Lynas slumps on feared plant delays

Posted on July 1, 2011. Filed under: Pollution |

Shares in rare earths supplier Lynas Corporation plunged by more than 11 per cent after the company denied reports that a planned Malaysian plant could be delayed by one to two years.

The denials followed a favourable report from the International Atomic Energy Agency about the company’s controversial proposed rare earth refinery in Kuantan.

Public protests have been growing about the risk of radioactive waste from the planned plant in eastern Malaysia.

The IAEA report found that the plant was safe and fully compliant with international standards.

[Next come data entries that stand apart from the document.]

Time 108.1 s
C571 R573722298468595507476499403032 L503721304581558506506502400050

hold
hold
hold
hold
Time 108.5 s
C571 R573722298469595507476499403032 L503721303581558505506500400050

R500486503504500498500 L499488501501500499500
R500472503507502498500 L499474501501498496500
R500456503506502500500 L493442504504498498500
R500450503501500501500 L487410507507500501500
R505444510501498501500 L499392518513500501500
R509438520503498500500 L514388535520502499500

However, it said Lynas should provide a long-term waste management plan and improve its communication about the plant with the Malaysian community before a pre-operational licence was granted.

The report raised particular concerns about the management of water leach purification and disposal of solids.

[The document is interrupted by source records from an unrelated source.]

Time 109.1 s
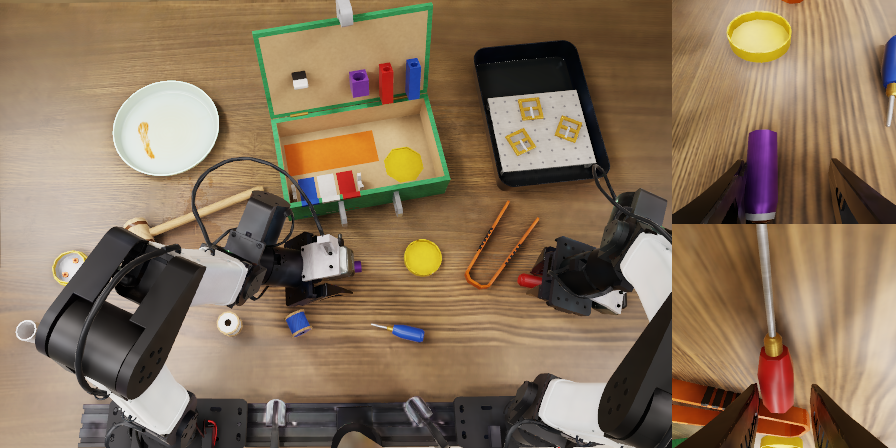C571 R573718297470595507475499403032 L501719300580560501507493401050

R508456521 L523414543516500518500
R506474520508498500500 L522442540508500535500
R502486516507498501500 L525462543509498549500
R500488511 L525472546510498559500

Lynas released two statements, denying media reports that the project would be delayed and that engineers were worried about construction problems at the Lynas Advanced Materials Plant.

“We have received confirmation from the Malaysian government that no spokesperson for the government stated a one to two-year delay as quoted by some media articles,” Lynas said in a statement.

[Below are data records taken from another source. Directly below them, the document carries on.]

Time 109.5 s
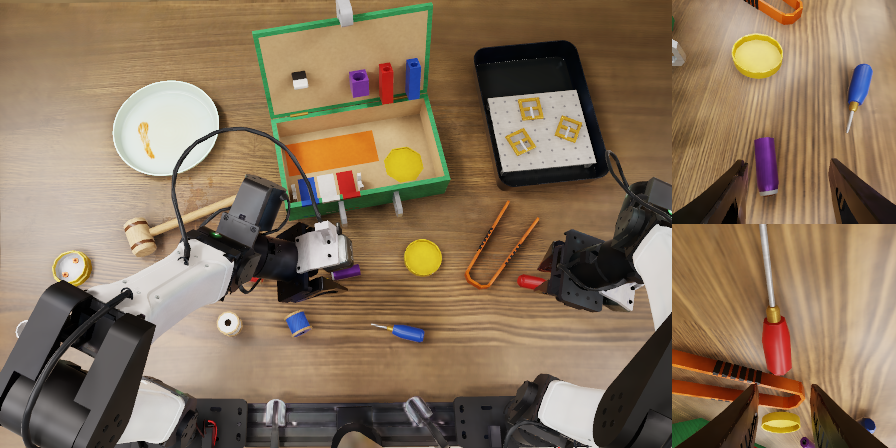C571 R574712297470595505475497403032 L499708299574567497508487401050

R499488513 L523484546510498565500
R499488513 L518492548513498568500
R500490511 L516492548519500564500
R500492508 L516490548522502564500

“Neither Lynas, nor our construction team, are facing any unusual construction difficulties.

“We acknowledge that not enough has been done to engage with the community and we will correct that now.”

Despite Lynas’ statement, the media reports spooked investors, which sent the company’s share price down by 23 cents, or 11.62 per cent, to $1.75 shortly before the close of trade.

Mine Life senior resources analyst Gavin Wendt resources consultant said the market was surprised and concerned about the prospect of delays in Malaysia.

“When you’re talking about environmental considerations and local populations, these things can drag on,” Mr Wendt told AAP.

“The market wasn’t expecting this delay, that’s why the market is right to be concerned about the timing.”

It was hoped Lynas’ proposed plant could curtail China’s monopoly of more than 95 per cent of global supply of rare earths.

Rare earths prices are booming because of strong global demand for the commodity, which is used in electronics, computers and other high-technology applications.

The plant in Malaysia is being built to process ore concentrate from Lynas’ rare earths deposit at Mount Weld in WA.